Create federated users using a web identity provider. Assign a role with the AmazonKinesisAnalyticsReadOnly AWS managed policy.

. Using federated users leveraging a web identity provider such as Google or Facebook. Assigning the AmazonKinesisAnalyticsReadOnly AWS managed policy to your federated users gives them the appropriately secure access required.

You work as a data analytics specialist for a securities trading firm where you are responsible for the firm’s real-time streaming security price feed. Your team has built a Kinesis Data Streams pipeline to stream security pricing data from various industry sources such as Bloomberg, Reuters, etc. You now need to create data analytics visualization applications in Kinesis Data Analytics using SQL. Your goal is to transform the streaming security pricing data by enhancing it with proprietary reference data generated by your firm and then stream the enhanced pricing data to your data warehouse.
Which option gives the optimal data visualization solution for your needs that is the most cost efficient?

Use your Kinesis Data Analytics SQL application to transform your security stream and use a CSV or JSON file stored on one of your S3 buckets to enhance your security data with your proprietary reference data. Write the stream from your Kinesis Data Analytics SQL application to a Kinesis Data Firehose stream that stores the stream data in S3. Then use the ‘copy … from’ Redshift command to load your enhanced security data into your Redshift data warehouse from S3.

. Your SQL code can transform your securities data. Your JSON or CSV files stored in your S3 buckets can be used to enhance using your proprietary reference data. Writing the output of your Kinesis Data Analytics SQL application to a Kinesis Data Firehose allows you to then stream the transformed and enhanced data to S3. From S3 you can copy the data into Redshift.
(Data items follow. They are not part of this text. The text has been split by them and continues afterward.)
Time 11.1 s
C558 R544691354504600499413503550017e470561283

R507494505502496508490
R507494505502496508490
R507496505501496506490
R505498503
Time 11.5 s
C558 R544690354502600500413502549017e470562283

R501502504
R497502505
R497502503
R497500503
You work as a data analytics specialist for a credit card company that wishes to build a data lake to hold information about their customer base and their customer’s credit card information. Your management team plans to use the data lake to build business intelligence data analytics applications to gain insight into their customer’s spending habits and fraud vulnerabilities.
You and your team are in the process of creating your EMR cluster that you’ll use to populate your S3 data lake. Your team lead has emphasized that the cluster must be integrated with your corporate Active Directory domain for authentication of user access to the EMR cluster. You need to have your users access your EMR cluster with their domain user account when they use SSH to connect to your cluster or work with your data analytics applications.
Which option gives you the corporate Active Directory domain authentication for user access that is required for data lake in the most efficient manner?

Enable Kerberos authentication for EMR by configuring your own external key distribution center (KDC) in your EMR cluster. Make sure the external KDC is reachable by all the nodes of the cluster. Enable active directory integration.

. If you enable Kerberos authentication using an external key distribution center (KDC) you can enable active directory integration by making sure your external KDC is reachable by all the nodes of the cluster. This will allow you to have your users authenticate using their AD credentials.